Küçücük bir çocuk olan İsa’yı
dile getirip konuşturan, Meryem’in derde düşüp niyaz etmesidir.
Meryem’in cüzü olan İsa, Meryem’in diliyle değil kendi diliyle onun
yerine söz söyledi. Senin cüzünün cüzü de gizlice söz söyler durur. A
kişi elin ayağın sana şahit olur. Niceye bir münkirliğe el sunacak
ayak atacaksın.
Anlatılanı anlamaya,söyleneni
dinlemeye liyakatın yoksa söz söyleyenin söyleme kabiliyeti seni görür
anlar yatar uyur. Arayan aradığını bulsun diye yerden ne biterse
ihtiyaç sahibi için biter. Tanrı, gökleri yarattıysa ihtiyaçları
gidersin diye yarattı. Nerede dert varsa deva oraya gider, nerede
yoksulluk varsa nimet oraya varır.
Müşkül neredeyse cevap
oradadır, gemi neredeyse su orada! Suyu az ara, susuzluğu elde et de
sular yukardan da coşsun, aşağıdan da fışkırsın! Boğazcağızı nazik
yavrucak doğmasaydı onu besleyecek süt nasıl olur da memeden akardı?
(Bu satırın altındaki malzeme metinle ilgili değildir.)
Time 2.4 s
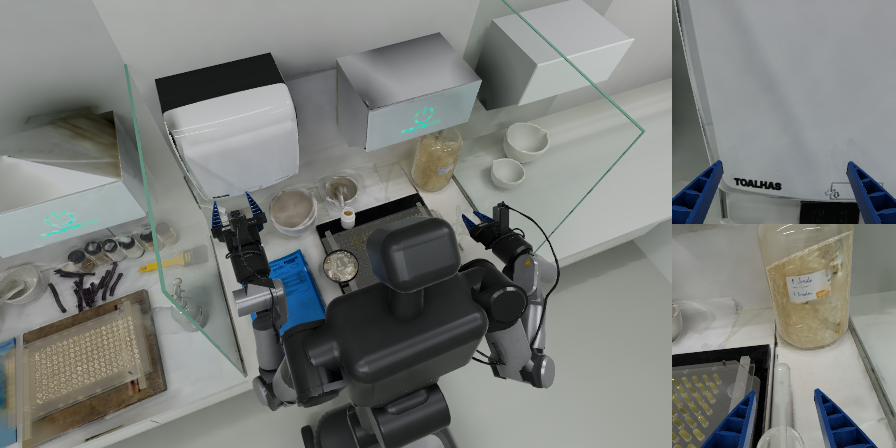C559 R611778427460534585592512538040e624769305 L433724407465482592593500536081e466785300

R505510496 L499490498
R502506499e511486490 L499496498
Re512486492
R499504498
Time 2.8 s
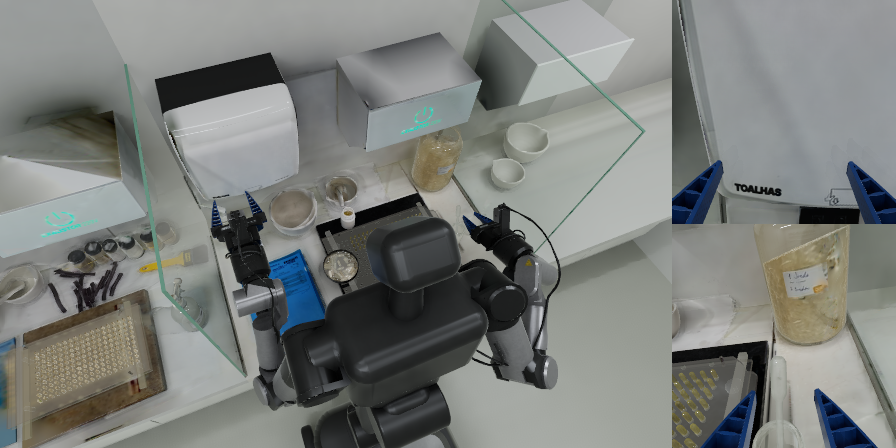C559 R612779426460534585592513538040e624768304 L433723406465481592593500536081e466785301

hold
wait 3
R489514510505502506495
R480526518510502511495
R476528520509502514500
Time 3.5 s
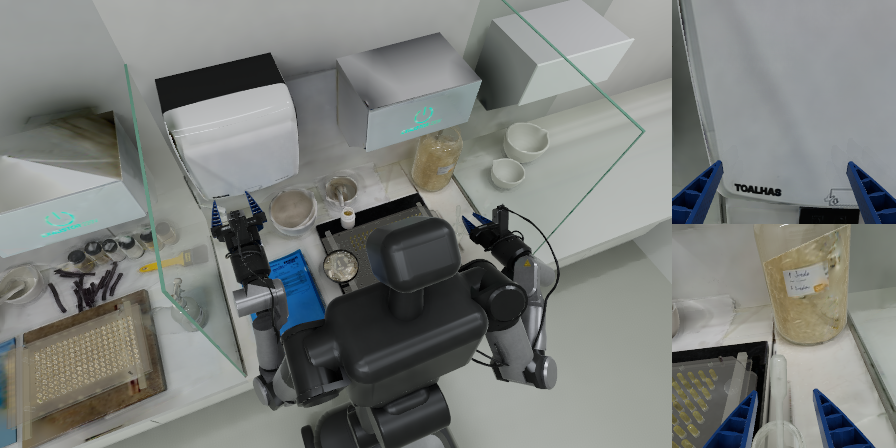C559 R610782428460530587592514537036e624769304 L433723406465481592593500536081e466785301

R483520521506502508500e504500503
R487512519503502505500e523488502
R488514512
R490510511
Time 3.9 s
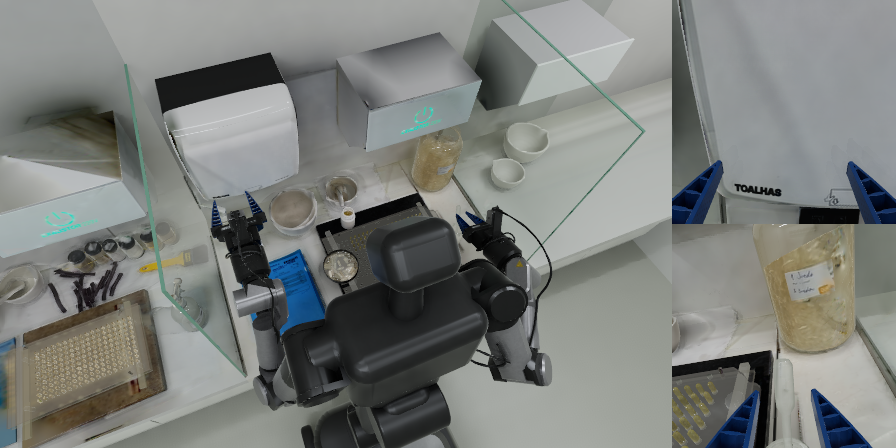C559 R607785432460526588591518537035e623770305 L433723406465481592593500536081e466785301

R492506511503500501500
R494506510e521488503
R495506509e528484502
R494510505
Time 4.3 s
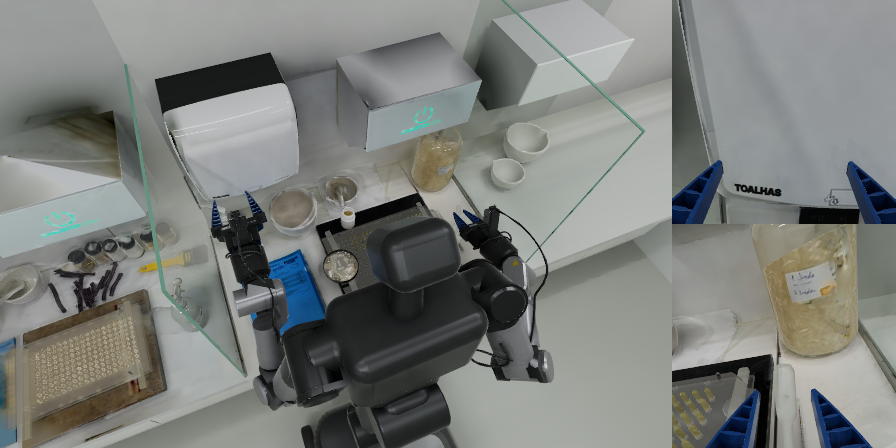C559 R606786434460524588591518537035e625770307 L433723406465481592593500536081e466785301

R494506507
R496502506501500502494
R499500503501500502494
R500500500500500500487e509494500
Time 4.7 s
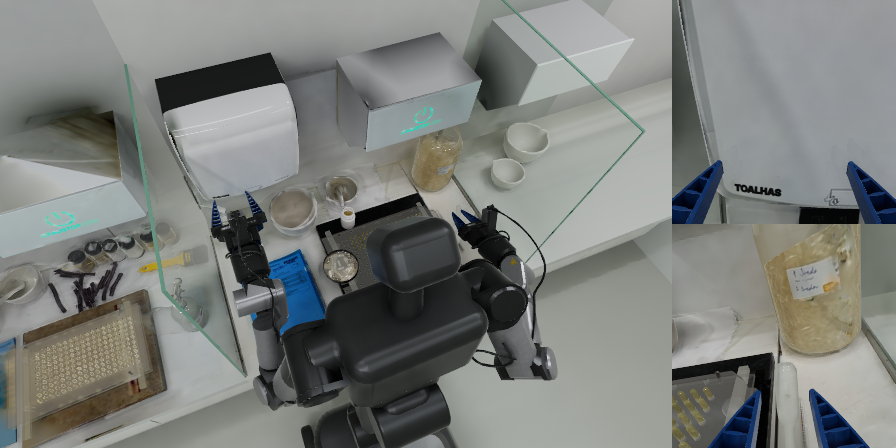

Yürü bu inişlerde bu yokuşlarda koş da susa, hararetlen!
Ey ulu er, ondan sonra
havadaki arı ( gibi) bulutlardaki ırmakların sesini iç! İhtiyacın
otlardan, sebzelerden az mı ki suyun önünü keser, sebzelere akıtırsın.
Suyun kulağını çeker, kurumuş nebatlar yeşersin, gelişsin diye o
tarafa yürütürsün. Cevherleri gizli olan can ekinleri içinde Kevser
suyuyla dolu rahmet bulutları var. susuz kal, susa da sana “Onları
Rableri sular” hitabı gelsin. Tanrı doğrusunu daha iyi bilir!
Yine o köyden bir kafir
karısı Peygamberi sınamak için koşa,koşa eşeğiyle beraber yanına
geldi. kucağında da iki aylık bir çocuk vardı. Çocuk Peygambere “
Tanrı sana selam söyledi. Ya Rasullallah, sana geldik işte” dedi.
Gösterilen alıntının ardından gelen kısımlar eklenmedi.